Postoperative Analgesia for Eye Surgery

ArticleLast Updated March 20142 min read

With eye enucleation, it is critical to control postoperative pain in patients to prevent postoperative complications from face rubbing or self-mutilation. This study compared lidocaine–bupivacaine retrobulbar injections given before enucleation vs lidocaine–bupivacaine infused gelatin hemostatic sponges in the orbit after enucleation for management of postoperative pain. Premedication consisted of hydromorphone, midazolam, and glycopyrrolate. Postextubation pain scores, recorded intermittently for the first 24 hours, were compared with preoperative pain scores. Significant differences were noted with respect to comfort level, response to touch, heart rate, and pain score in individual dogs over time; however, there was no significant difference between groups. One of 8 dogs in the absorbable gelatin hemostatic sponge group required rescue analgesia and none was required in the injection group (n = 11).
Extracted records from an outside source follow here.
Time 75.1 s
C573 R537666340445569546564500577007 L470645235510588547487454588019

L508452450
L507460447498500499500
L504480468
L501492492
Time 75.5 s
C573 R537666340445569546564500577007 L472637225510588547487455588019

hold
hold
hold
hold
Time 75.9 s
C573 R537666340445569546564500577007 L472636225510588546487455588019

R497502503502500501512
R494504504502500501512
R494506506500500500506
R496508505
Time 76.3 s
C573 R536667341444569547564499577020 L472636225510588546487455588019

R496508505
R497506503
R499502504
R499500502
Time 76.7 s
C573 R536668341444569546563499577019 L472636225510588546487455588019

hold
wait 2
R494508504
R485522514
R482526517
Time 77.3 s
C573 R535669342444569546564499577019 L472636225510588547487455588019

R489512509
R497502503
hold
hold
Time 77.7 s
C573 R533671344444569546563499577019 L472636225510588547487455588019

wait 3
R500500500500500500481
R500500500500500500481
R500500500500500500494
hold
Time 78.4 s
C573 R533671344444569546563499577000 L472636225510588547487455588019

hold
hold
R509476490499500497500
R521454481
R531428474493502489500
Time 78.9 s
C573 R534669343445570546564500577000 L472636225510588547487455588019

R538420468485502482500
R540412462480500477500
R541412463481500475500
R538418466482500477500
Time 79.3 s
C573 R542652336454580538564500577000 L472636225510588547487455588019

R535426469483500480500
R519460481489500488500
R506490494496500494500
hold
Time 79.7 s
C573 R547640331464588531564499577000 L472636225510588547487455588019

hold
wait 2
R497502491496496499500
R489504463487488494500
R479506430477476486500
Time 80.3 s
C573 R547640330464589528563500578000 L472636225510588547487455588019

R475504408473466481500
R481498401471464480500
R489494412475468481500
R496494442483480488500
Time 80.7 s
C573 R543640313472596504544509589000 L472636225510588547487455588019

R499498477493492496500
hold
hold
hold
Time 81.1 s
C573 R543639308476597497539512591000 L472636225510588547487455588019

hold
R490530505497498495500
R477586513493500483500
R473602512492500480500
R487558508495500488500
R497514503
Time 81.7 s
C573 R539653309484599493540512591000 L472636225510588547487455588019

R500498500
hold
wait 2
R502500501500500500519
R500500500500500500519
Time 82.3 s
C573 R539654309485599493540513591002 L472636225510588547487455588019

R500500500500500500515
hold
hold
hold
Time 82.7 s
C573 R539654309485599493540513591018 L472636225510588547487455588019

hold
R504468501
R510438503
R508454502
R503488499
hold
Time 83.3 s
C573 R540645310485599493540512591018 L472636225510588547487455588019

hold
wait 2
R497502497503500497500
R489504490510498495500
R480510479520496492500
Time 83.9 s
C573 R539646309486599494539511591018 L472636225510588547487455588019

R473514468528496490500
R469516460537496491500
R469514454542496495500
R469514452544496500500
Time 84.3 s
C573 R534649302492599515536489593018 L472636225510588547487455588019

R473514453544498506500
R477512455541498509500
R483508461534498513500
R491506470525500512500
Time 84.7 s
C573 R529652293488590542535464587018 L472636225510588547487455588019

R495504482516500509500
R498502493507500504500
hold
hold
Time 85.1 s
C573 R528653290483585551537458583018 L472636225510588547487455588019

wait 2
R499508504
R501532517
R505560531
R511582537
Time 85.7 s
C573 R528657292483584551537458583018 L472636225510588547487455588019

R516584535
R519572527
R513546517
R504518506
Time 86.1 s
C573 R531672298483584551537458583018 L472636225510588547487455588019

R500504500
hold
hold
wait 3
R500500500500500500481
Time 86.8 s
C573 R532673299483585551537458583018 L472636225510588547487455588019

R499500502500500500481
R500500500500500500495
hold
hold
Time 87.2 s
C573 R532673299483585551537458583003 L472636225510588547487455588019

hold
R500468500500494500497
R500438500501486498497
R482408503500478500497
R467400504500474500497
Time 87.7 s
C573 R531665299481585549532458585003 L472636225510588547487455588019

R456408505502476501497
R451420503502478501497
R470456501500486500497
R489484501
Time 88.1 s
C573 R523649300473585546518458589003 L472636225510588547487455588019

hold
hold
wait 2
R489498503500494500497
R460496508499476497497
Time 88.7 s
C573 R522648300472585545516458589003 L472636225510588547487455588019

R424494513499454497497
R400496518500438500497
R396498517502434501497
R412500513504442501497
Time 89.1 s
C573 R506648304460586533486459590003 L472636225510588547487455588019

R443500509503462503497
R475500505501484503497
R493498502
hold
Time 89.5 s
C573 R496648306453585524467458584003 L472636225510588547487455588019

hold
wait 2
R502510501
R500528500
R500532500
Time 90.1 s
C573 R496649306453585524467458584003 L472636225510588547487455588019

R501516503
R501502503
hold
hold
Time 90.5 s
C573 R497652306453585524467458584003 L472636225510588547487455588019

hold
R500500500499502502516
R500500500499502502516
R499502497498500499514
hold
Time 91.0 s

There were no postoperative complications.

Commentary

Perioperative analgesia’s impact on patient well-being extends beyond the immediate perioperative period. Thus, appropriate pain management is a critical component of any anesthetic plan. This study’s technique offers an easy-to-perform means of delivering local anesthetic to the orbit that would serve as a valuable tool for clinicians unfamiliar or uncomfortable with performing a retrobulbar block. The depot of local anesthetic in the orbit prevents the transmission and transduction of nociceptive input to the CNS. This, with opioid administration (and ideally an NSAID unless contraindicated), provides multimodal analgesia, allowing for the doses of the individual drugs to be reduced, decreasing the potential for any dose-dependent adverse effects while providing more effective analgesia than any one drug alone.—Martin Kennedy, DVM

Source

Use of lidocaine-bupivacaine-infused absorbable gelatin hemostatic sponges versus lidocaine-bupivacaine retrobulbar injections for postoperative analgesia following eye enucleation in dogs. Ploog CL, Swinger RL, Spade J, et al. JAVMA 244:57-62, 2013.